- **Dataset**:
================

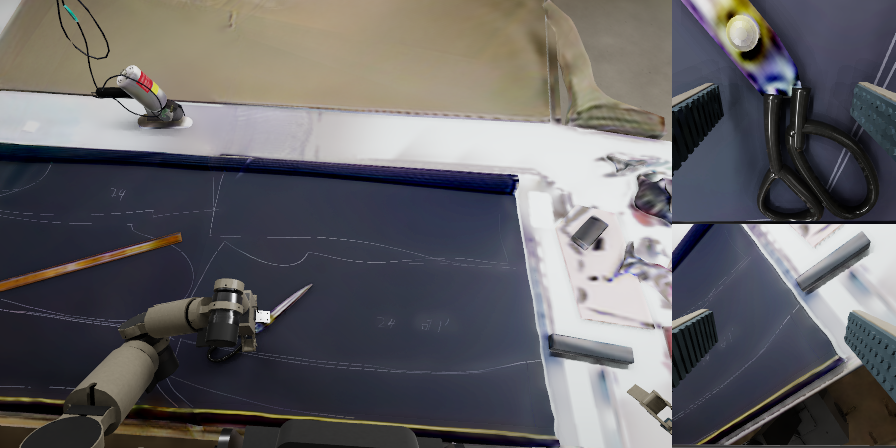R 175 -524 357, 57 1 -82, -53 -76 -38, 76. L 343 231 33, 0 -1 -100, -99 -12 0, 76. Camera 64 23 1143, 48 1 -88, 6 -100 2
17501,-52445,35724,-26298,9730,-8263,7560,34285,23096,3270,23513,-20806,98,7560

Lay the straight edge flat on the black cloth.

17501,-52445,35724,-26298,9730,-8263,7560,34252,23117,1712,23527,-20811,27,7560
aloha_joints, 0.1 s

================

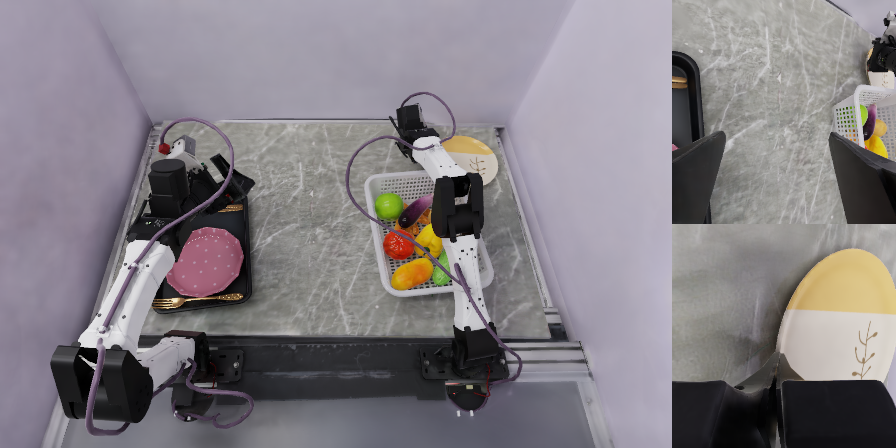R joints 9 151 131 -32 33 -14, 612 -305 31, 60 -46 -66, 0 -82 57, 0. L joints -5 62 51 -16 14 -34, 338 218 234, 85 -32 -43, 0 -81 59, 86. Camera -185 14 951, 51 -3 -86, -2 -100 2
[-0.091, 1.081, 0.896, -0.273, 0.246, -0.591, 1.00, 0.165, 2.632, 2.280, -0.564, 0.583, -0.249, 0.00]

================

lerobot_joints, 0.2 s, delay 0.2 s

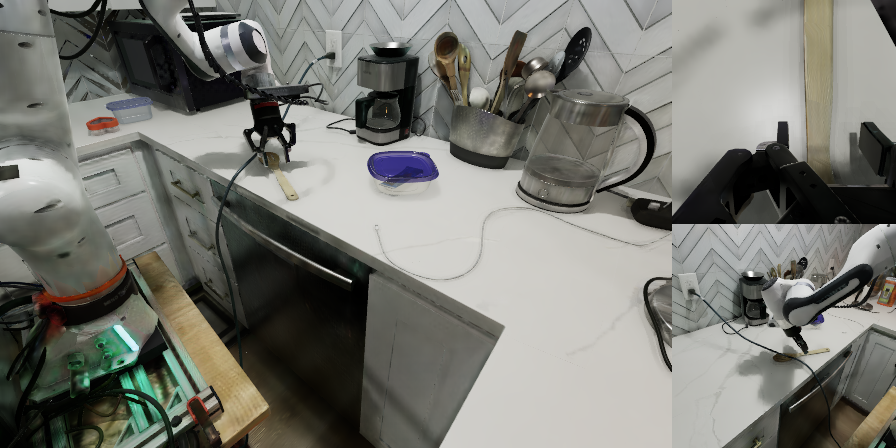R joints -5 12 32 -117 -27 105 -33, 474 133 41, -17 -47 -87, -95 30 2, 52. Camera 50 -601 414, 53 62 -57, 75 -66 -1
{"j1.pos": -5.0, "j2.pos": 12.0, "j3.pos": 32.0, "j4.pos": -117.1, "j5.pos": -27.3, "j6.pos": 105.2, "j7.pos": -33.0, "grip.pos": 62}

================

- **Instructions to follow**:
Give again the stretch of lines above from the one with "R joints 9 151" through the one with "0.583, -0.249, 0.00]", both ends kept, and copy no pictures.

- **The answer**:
R joints 9 151 131 -32 33 -14, 612 -305 31, 60 -46 -66, 0 -82 57, 0. L joints -5 62 51 -16 14 -34, 338 218 234, 85 -32 -43, 0 -81 59, 86. Camera -185 14 951, 51 -3 -86, -2 -100 2
[-0.091, 1.081, 0.896, -0.273, 0.246, -0.591, 1.00, 0.165, 2.632, 2.280, -0.564, 0.583, -0.249, 0.00]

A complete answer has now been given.